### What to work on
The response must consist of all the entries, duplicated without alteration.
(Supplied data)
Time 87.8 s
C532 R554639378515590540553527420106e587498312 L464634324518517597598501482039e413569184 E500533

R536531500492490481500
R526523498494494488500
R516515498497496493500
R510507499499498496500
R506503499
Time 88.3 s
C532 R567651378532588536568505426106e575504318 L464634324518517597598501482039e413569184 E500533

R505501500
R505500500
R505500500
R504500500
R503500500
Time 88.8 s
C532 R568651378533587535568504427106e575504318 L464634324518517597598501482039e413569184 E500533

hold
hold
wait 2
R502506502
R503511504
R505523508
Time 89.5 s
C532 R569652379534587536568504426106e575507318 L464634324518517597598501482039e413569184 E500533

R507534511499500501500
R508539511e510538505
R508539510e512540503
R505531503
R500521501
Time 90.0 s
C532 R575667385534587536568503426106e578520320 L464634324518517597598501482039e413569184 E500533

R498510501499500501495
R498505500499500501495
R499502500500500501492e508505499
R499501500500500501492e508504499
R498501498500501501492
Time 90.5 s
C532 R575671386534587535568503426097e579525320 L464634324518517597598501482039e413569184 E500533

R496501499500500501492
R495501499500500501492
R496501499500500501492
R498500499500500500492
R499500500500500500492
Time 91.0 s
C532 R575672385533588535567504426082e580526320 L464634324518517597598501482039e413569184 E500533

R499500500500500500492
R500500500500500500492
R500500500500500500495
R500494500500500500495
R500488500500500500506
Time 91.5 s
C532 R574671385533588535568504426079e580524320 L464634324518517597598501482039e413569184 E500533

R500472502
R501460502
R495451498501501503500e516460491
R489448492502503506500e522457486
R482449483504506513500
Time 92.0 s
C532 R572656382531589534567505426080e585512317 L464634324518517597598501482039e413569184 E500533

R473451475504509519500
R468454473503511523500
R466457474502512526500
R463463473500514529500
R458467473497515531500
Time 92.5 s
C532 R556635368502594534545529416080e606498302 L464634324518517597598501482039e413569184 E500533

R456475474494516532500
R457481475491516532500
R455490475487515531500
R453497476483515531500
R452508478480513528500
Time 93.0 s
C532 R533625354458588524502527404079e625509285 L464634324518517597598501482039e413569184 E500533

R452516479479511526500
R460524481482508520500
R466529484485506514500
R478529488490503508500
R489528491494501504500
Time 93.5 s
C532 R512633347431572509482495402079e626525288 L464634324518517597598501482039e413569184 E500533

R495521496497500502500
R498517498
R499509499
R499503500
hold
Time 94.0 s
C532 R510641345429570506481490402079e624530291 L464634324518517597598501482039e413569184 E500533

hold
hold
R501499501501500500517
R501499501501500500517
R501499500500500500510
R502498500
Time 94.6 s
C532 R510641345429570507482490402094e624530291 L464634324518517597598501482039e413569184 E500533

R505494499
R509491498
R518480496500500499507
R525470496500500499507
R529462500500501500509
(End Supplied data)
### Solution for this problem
Time 87.8 s
C532 R554639378515590540553527420106e587498312 L464634324518517597598501482039e413569184 E500533

R536531500492490481500
R526523498494494488500
R516515498497496493500
R510507499499498496500
R506503499
Time 88.3 s
C532 R567651378532588536568505426106e575504318 L464634324518517597598501482039e413569184 E500533

R505501500
R505500500
R505500500
R504500500
R503500500
Time 88.8 s
C532 R568651378533587535568504427106e575504318 L464634324518517597598501482039e413569184 E500533

hold
hold
wait 2
R502506502
R503511504
R505523508
Time 89.5 s
C532 R569652379534587536568504426106e575507318 L464634324518517597598501482039e413569184 E500533

R507534511499500501500
R508539511e510538505
R508539510e512540503
R505531503
R500521501
Time 90.0 s
C532 R575667385534587536568503426106e578520320 L464634324518517597598501482039e413569184 E500533

R498510501499500501495
R498505500499500501495
R499502500500500501492e508505499
R499501500500500501492e508504499
R498501498500501501492
Time 90.5 s
C532 R575671386534587535568503426097e579525320 L464634324518517597598501482039e413569184 E500533

R496501499500500501492
R495501499500500501492
R496501499500500501492
R498500499500500500492
R499500500500500500492
Time 91.0 s
C532 R575672385533588535567504426082e580526320 L464634324518517597598501482039e413569184 E500533

R499500500500500500492
R500500500500500500492
R500500500500500500495
R500494500500500500495
R500488500500500500506
Time 91.5 s
C532 R574671385533588535568504426079e580524320 L464634324518517597598501482039e413569184 E500533

R500472502
R501460502
R495451498501501503500e516460491
R489448492502503506500e522457486
R482449483504506513500
Time 92.0 s
C532 R572656382531589534567505426080e585512317 L464634324518517597598501482039e413569184 E500533

R473451475504509519500
R468454473503511523500
R466457474502512526500
R463463473500514529500
R458467473497515531500
Time 92.5 s
C532 R556635368502594534545529416080e606498302 L464634324518517597598501482039e413569184 E500533

R456475474494516532500
R457481475491516532500
R455490475487515531500
R453497476483515531500
R452508478480513528500
Time 93.0 s
C532 R533625354458588524502527404079e625509285 L464634324518517597598501482039e413569184 E500533

R452516479479511526500
R460524481482508520500
R466529484485506514500
R478529488490503508500
R489528491494501504500
Time 93.5 s
C532 R512633347431572509482495402079e626525288 L464634324518517597598501482039e413569184 E500533

R495521496497500502500
R498517498
R499509499
R499503500
hold
Time 94.0 s
C532 R510641345429570506481490402079e624530291 L464634324518517597598501482039e413569184 E500533

hold
hold
R501499501501500500517
R501499501501500500517
R501499500500500500510
R502498500
Time 94.6 s
C532 R510641345429570507482490402094e624530291 L464634324518517597598501482039e413569184 E500533

R505494499
R509491498
R518480496500500499507
R525470496500500499507
R529462500500501500509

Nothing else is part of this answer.